Column Memories linger but Judases leave our fair city

The Judases, who stomped on our hearts in January, had their final practice here Thursday in the hole in our body.
Being a practice hater, it was the last one I had a chance to miss.
They’re (mostly) gone now. Officially. The Last Minicamp came. And went. And so did they.
Mostly moving-vanned out to L.A. As though they put their house up for sale after entertaining their neighbors for so long and many of their friends who wanted them to stay don’t like who has made the first bid to move in next door.
But the souls of the San Diego Chargers remain. In memorium.
They are like our first love. Can you really totally forget your first love?
I can’t. Maybe if I tried I could forget them. But I don’t want to. I spent a whole lot of my life around this team. Moving 120 miles isn’t far enough away to erase them. For me.
My dad took me to their first game in Balboa Stadium. So I’m supposed to forget that? How?
It’s almost Biblical. Their body is gone, but their soul remains.
In 1982. Training camp opens at UCSD. After a very memorable year of covering the other deserters, the Clippers, it was my first day on the Chargers beat for the late, lamented Evening Tribune.
I didn’t know squat about the organization. I had covered Don Coryell some when I wrote for the Daily Aztec at San Diego State. But there would be times when Don was so deep in his X’s and O’s that he didn’t recognize me after I covered him every day for two years.
My second year on the beat, we’re in Seattle with the team, staying at an airport hotel with glass outdoor elevators. Game day. I get on the elevator to go down to breakfast at 8 a.m. It stops a few floors down and Don gets on. I’m facing the door. Just we two all the way down. He stares over my shoulder. The elevator hits the lobby. He turns and gets off. Didn’t even acknowledge my existence.
Game Day Don Coryell. Good man. Great coach. By then I had known him 14 years. I cracked up.
Team publicist Rick Smith, my newspaper idol growing up, had been on the Tribune sports staff covering the Chargers when I first started on the paper. But I was a copy kid then, a rank amateur, and Rick left the staff a few months later for a PR job with the Warriors that paid better than sportswriter dough.
When the first practice ended, I asked trainer Ric McDonald a question (can’t talk to trainers anymore), and he was snippy with me, obviously trying to get superior with the rookie. I told him to (something) off. We got along fine after that.
Dan Fouts was coming off the field and I introduced myself. He said: “Let’s take a ride.” I thought it was some kind of mob thing and he was Don Fouts. That it was to be a “Leave the gun, take the cannoli” kind of ride, and I was Paulie.

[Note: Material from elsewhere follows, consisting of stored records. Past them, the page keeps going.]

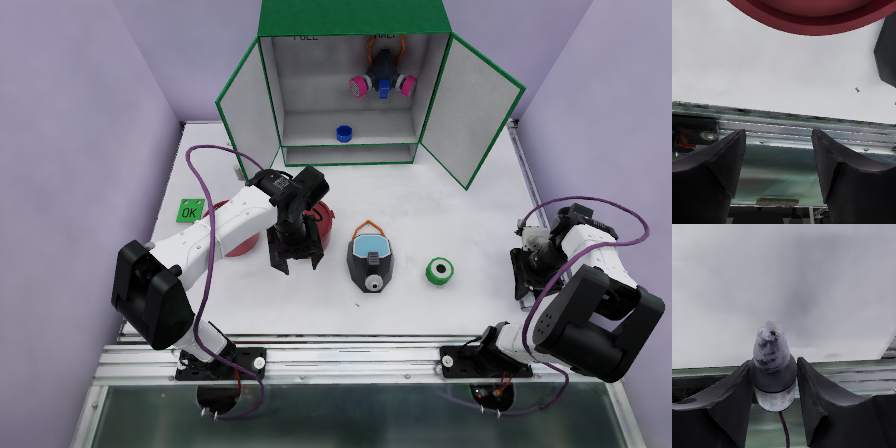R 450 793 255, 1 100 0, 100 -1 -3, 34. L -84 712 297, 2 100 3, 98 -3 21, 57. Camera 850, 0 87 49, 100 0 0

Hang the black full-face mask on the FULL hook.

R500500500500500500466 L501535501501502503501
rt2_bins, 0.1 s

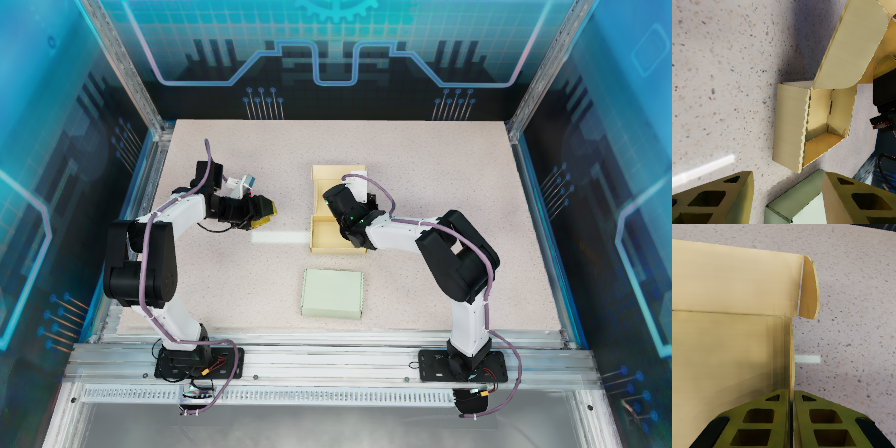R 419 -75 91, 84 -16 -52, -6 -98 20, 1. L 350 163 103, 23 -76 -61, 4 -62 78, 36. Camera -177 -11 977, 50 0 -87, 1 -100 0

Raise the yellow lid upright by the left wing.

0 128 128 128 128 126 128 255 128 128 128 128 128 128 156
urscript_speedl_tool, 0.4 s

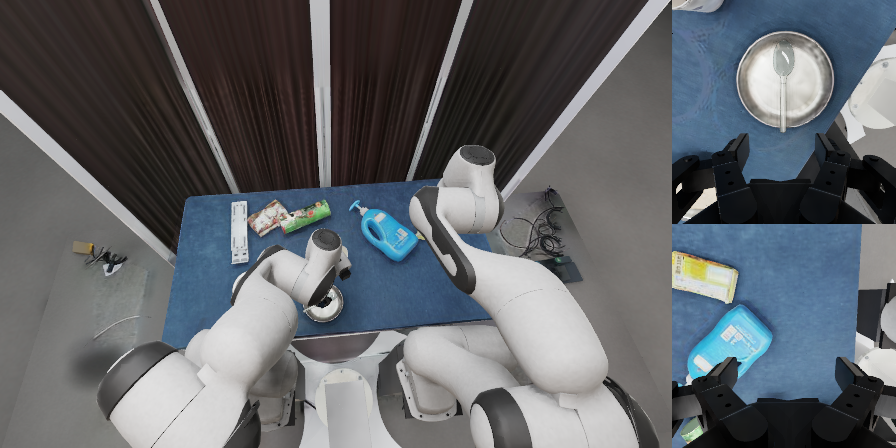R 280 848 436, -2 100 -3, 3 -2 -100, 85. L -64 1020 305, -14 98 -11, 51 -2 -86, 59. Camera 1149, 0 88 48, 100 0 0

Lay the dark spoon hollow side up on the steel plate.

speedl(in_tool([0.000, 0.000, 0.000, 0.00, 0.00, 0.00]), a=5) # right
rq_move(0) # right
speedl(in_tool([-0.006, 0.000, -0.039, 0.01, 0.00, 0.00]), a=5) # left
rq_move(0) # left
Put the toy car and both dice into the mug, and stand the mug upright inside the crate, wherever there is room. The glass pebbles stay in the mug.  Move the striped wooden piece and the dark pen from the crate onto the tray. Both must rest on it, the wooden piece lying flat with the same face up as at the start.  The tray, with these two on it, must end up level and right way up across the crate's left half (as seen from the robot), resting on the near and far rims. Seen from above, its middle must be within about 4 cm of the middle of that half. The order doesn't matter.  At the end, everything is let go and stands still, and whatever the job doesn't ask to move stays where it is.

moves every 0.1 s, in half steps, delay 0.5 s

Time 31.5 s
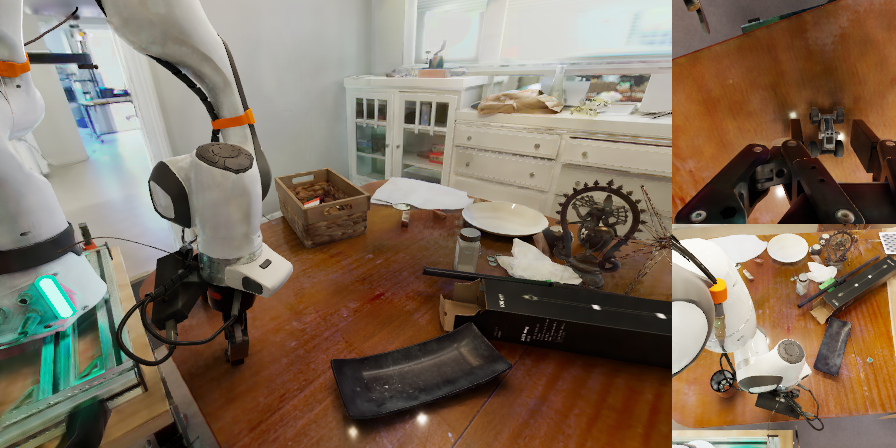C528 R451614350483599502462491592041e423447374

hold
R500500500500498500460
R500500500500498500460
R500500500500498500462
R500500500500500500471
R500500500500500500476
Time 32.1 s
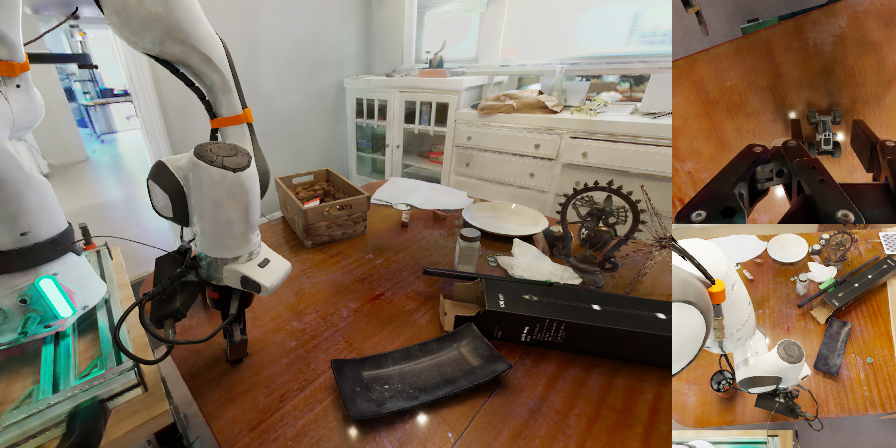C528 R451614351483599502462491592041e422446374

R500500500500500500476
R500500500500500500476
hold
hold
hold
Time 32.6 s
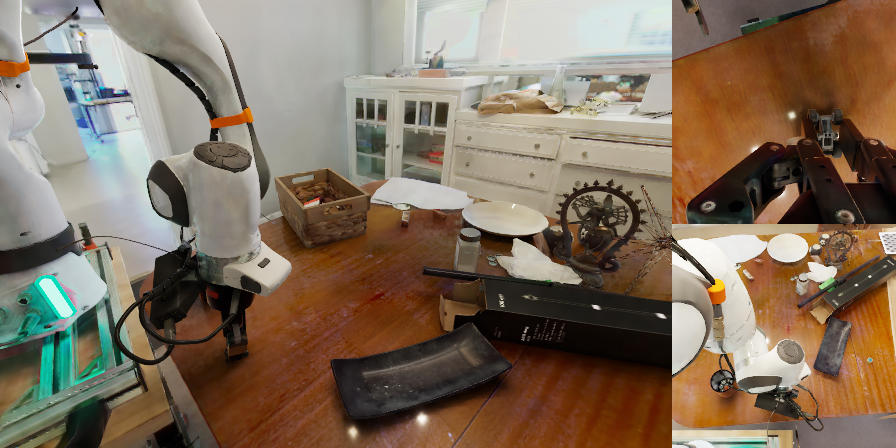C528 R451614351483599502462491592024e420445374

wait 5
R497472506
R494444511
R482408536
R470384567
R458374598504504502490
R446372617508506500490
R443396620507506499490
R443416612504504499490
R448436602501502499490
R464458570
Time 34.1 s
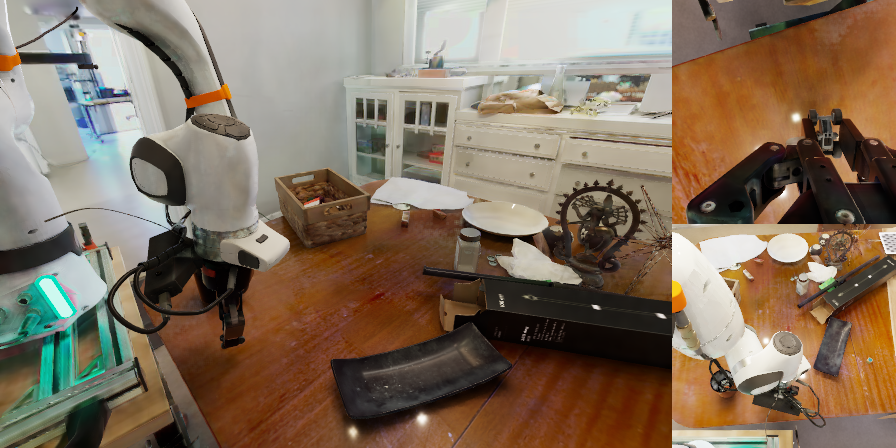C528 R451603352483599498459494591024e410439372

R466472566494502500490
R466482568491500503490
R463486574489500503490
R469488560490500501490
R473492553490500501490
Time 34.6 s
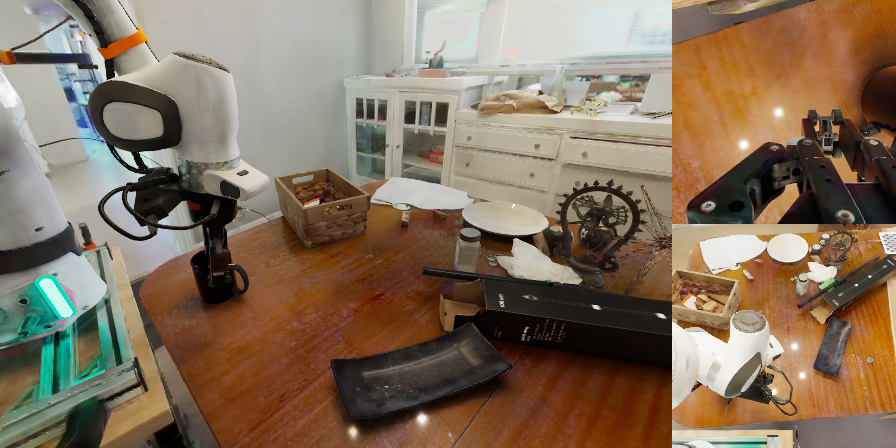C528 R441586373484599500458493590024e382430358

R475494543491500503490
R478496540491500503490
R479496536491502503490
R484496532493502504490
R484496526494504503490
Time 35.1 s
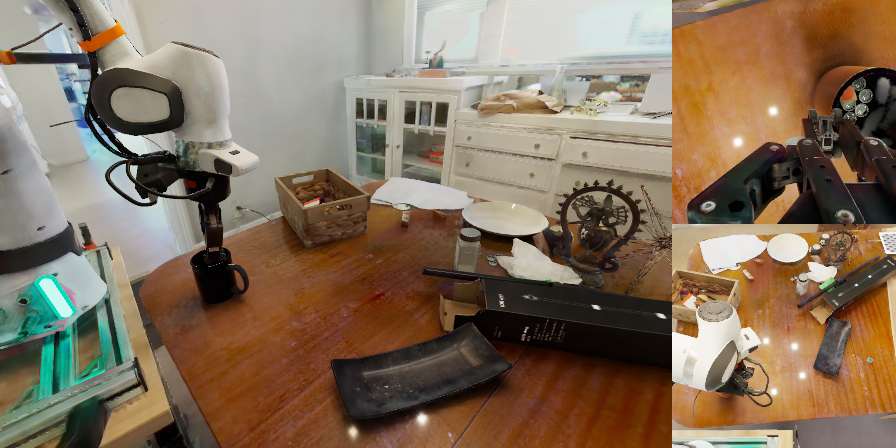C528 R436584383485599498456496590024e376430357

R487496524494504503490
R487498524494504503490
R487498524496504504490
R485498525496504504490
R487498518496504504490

We climbed into Dan’s little Mercedes and drove around campus for a half hour. Chatting. He wanted to get to know me. He was a genuine pain in the ass and relished being in charge, the greatest leader I’ve known in sports.

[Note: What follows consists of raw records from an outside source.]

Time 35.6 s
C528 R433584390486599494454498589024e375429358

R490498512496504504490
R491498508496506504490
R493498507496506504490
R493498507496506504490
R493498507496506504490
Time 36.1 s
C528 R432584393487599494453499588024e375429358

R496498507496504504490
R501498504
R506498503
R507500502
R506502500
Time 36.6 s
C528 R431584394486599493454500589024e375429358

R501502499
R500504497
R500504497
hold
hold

He ran the organization. But he Nick O'Leary Womens Jersey was a struggle for sportswriters, especially after games, when it took him so long to come down from his game high, win or lose. But from that Mercedes ride on, he always was OK with me.

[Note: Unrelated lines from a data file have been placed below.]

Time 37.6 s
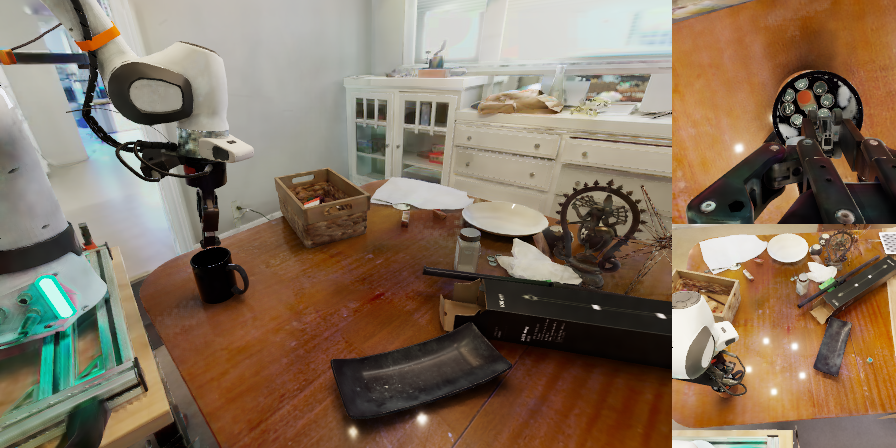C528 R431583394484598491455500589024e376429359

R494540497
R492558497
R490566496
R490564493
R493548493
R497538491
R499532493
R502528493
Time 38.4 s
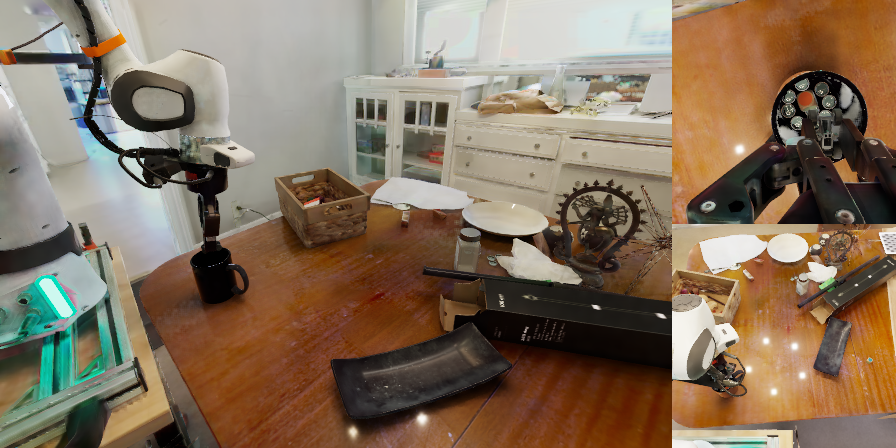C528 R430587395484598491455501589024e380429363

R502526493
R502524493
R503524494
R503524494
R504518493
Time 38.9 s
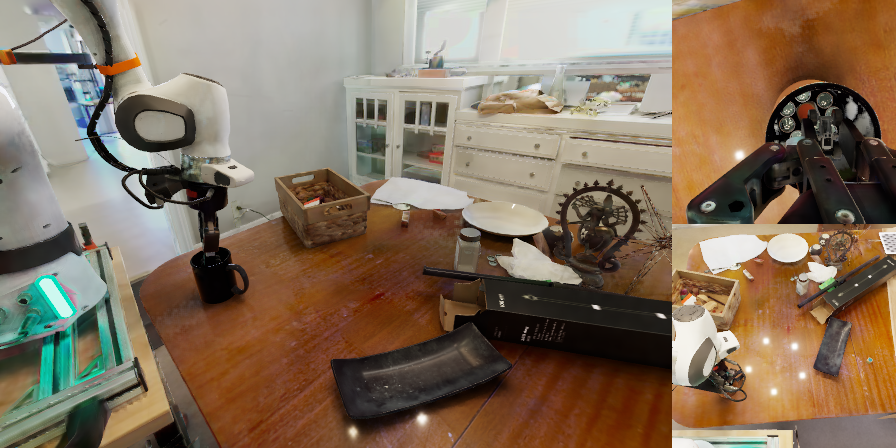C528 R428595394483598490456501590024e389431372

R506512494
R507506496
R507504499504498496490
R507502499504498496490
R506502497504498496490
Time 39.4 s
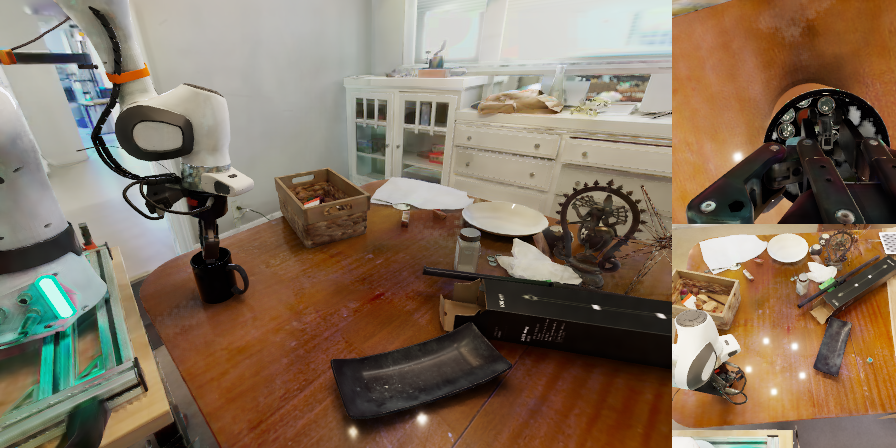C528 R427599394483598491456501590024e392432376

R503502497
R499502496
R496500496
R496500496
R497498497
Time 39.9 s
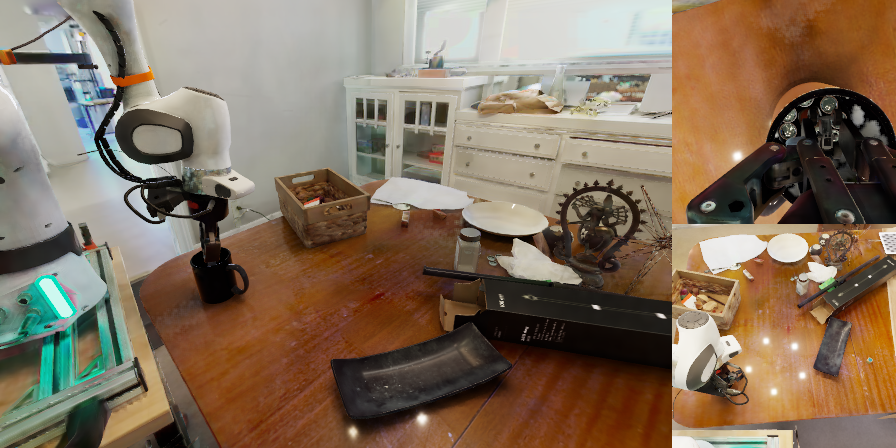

We were in San Francisco, that first year, a strike year, and Fouts and Joe Montana had a gun battle, becoming the first two NFL QBs to throw for more than 400 yards in a game. Chargers won. Afterward, at his locker, Dan told a reporter to “get that (bleeping) microphone out of my face.” It was his dad, long a voice of the Niners.
So I’m just supposed to forget that, supposed to forget Fouts coming up to me the next year, on the plane ride back from Miami after they got their butts kicked in the playoffs (he’d thrown five picks), and telling me he didn’t see me in the locker room (overcrowded) and asked if I needed anything?
Am I supposed to forget having lunch with Fouts years later at UCSD and discussing the John Jefferson trade? Dan loved JJ, who saved him more than once. The team got Wes Chandler to replace Jefferson. Fouts said that, after Chandler’s first practice, Charlie Joiner came up to him and asked: “What did you think?” Dan’s reply: “We got a better player.”
After Lance Alworth, probably the greatest receiver ever, Chandler is the second-best Chargers wideout. Brilliant. That strike year, 1982, he had the best half-season in history. Check it out.
Wes was remarkable. He was so athletic he could use both hands to play against himself on video games. He broke 80 the first time he played golf.
Kellen Winslow, such a great tight end, so smart, so media-savvy.
The late Chuck Muncie, so troubled, such a good guy. Was LaDainian Tomlinson a better back? I’ll never say that. Certainly not as gifted. Ed White. Great player. Better man. Big Hands. Louie. Moosie.
Moments. Memories. Tales, long and short.
I could write a thousand columns like this. I’ve only touched on the beginning of my association with the team, not even getting into Ramon Humber Kids Jersey coaches, GMs and owners, where there are more stories than a skyscraper.
But, physically, they are (mostly) gone now. And we are an emptier place.
If you don’t think so, wait until September. Souls cannot play.